な、何だ?ヒフミから目に見えない何か溢れてる?ヒフミから感じる威圧感が凄くなってる?

 

「私はちょっと行動範囲の広い普通のトリニティ生徒です。平凡で大した個性も無い普通の生徒です。」

 

「嘘つけコラ。」

 

やべ、思わず声出ちまった。

 

「だけど!好きなものを思う気持ちは誰にも負けません!それは物だけじゃありません、好きな人を思う気持ちもです!」

 

「私は大将が好きなんです!美味しそうにご飯を食べる姿、鍛錬してる時の凛々しい姿、顔を赤くして慌ててる姿、まだまだありますが、とにかく好きなんです!」

 

「そしてハッピーエンドが好きなんです!だから、苦しんでる大将を助けたい!あの時のように、私を助けてくれた大将を今度は私が助けたいんです!」

 

「だから!どんなに大将が遠くに行っても、私達は必ず追い掛けて連れ戻します!どんな所でも、私達は必ず大将の元へ行きます!大将が、普通の男の子になれるように!」

 

ヒフミから段々何かのオーラが出てきてる!?一体何が起きてるんだよ!?

 

「見ててくださいね大将、これが私の

 

 

 

 

 

 

 

 

 

 

 

 

 

 

 

 

 

 

 

 

 

 

 

 

神秘解放!!」




一般男子
物量で迫られると対応出来なくなるのが弱点。ある程度戦闘力が拮抗する敵の場合はそれが顕著に出る。

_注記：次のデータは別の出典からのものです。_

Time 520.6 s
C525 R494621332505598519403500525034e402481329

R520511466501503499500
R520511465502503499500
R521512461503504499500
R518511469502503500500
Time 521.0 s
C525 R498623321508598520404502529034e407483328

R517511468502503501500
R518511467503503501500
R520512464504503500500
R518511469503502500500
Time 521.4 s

ヒフミの宣言を間近で聞いて、これ告白じゃないの?と感じており、困惑している。



阿慈谷ヒフミ
皆が動く前に行動開始してたので早めに駆け付けることが出来た。廃墟工場に入った後ロボットが道を塞いで来たが、全て蹴散らしてきた。

一般男子がここで死ぬかもしれない、もう会えないかもしれない、他にもあるが色々な想いが爆発したので告白まがいな事を大声で言った。

ちなみに先生達とは会っていない。


黒服
一般男子の様子はドローンで観察しており、大きなスクリーンに映像を映して見ている。

ヒフミが来てから少しずつテンションが上がり、告白まがい宣言の時は興奮、神秘解放の時は雄叫びを上げながら興奮のあまり立ち上がった。


ヒフミ以外の一般男子を慕っているメンバー
リオの連絡を受けてユズ、ユウカ以外が廃墟工場へ向かっている。


神秘解放
この世界線独自の要素。想いが爆発した時に発生する現象、戦闘力を大幅に引き上げる事が出来る。

個人の特性や性格によって特に上がるものがある。ヒフミの場合、行動速度、命中率、回避率が大幅に上がる。

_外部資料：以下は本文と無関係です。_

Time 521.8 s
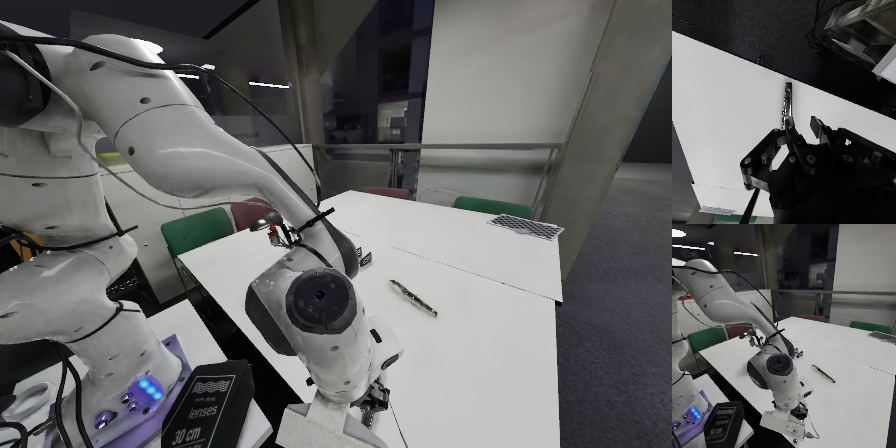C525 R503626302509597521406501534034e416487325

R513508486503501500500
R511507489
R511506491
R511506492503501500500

好きなものはどんな所にあっても、どんな困難があっても必ず手に入れる。というヒフミの想いが反映されている。


『白銀ライネルの刃角』
ティアキンに出てくる素材、白銀ライネルという敵を倒した際に拾える素材であり、スクラビルドするとかなり高い攻撃力を付与する事が出来る。


『ゾーラシリーズの特性』
ティアキンでは、自身がずぶ濡れ状態だと弓以外の武器の攻撃力が倍増する特性がある。


Q.武器や防具、アイテムが壊れたらそれっきりなの?
A.しばらく使えなくなりますが、時間が経てばまた使えるようになります。


Q.ガーディアン達が学習したり状態異常耐性が付いてるけど、これはオリジナル?
A.オリジナルです。原作にそんなものないのでご安心を。